Protease Treatments of the Chloroplast Surface Reveal That the 1-MD Translocation Complex Is Resistant to Thermolysin but Partially Sensitive to Trypsin.

(A) to (E) The translocation intermediate was generated under 0.5-mM ATP as described in Methods. The pea chloroplast suspension was divided into six aliquots (lanes 1 to 6) and washed twice with HS buffer in the absence of protease inhibitor cocktail. Chloroplasts carrying [35S]pSSU were treated with the indicated concentrations of thermolysin (Thl) or trypsin (Trp) for 20 min on ice. After inactivation of the proteases, the chloroplast pellet was solubilized and subjected to BN-PAGE ([A], top) and SDS-PAGE ([A], bottom). When using trypsin, trypsin inhibitor was added to BN-PAGE sample buffer.

(B) Aliquots of the same samples in (A) were subjected to SDS-PAGE and immunoblotting with antibodies against indicated proteins. Arrows indicate intact Toc159, 86- and 52-kD fragments of Toc159, and Tic22. An asterisk denotes a nonspecific cross-reacting band.
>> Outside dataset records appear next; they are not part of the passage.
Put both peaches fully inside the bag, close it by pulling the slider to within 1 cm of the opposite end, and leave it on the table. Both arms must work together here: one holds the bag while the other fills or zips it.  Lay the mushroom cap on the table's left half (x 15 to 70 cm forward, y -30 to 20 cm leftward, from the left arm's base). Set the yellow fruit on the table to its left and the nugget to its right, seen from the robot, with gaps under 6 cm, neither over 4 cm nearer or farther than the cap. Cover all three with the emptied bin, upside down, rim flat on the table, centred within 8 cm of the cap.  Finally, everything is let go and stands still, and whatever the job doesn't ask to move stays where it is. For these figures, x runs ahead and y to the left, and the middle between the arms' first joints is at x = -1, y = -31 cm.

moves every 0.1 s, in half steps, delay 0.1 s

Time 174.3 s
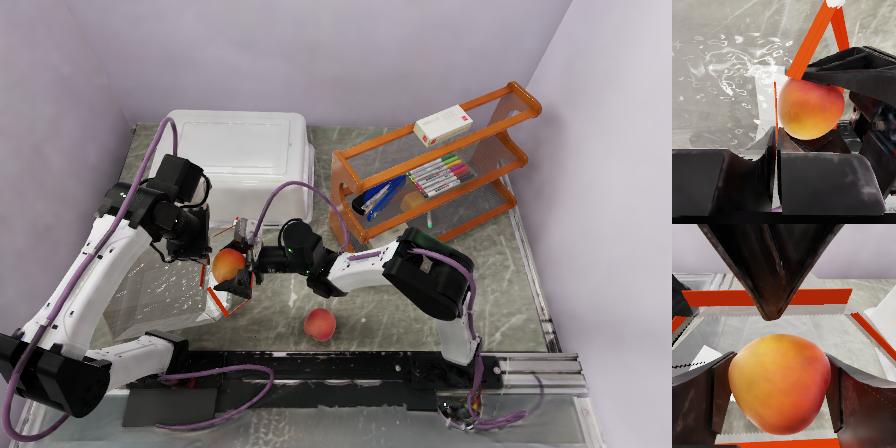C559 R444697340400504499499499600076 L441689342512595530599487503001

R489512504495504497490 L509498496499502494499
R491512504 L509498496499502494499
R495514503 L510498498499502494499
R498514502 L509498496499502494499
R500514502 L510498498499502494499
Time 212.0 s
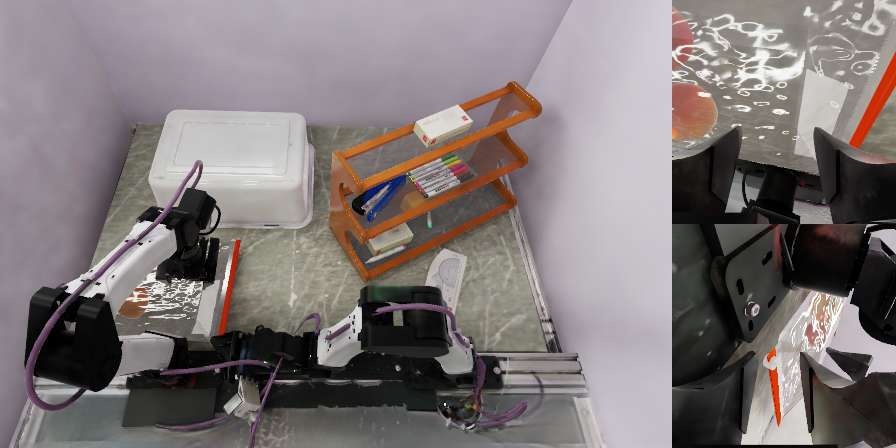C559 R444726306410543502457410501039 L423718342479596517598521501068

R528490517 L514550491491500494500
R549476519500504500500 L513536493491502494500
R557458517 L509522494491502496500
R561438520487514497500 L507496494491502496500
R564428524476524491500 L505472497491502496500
(C) A gel strip corresponding to lane 1 (without protease) of (A) was subjected to 2D-BN/SDS-PAGE.

(D) A gel strip corresponding to lane 3 (with thermolysin) of (A) was analyzed as in (C).

(E) A gel strip corresponding to lane 6 (with trypsin) of (A) was analyzed as in (C). The three excised first-dimension BN-PAGE gel strips used in (C) to (E) were derived from the same first-dimension BN-PAGE gel. The positions of the 1-MD translocation intermediate complex, a partially degraded translocation intermediate complex, free pSSU, unassembled mSSU, and dissociated SSU-DP are indicated by brackets. mSSU assembled into the 520-kD Rubisco holoenzyme is indicated by arrows ([C] to [E]).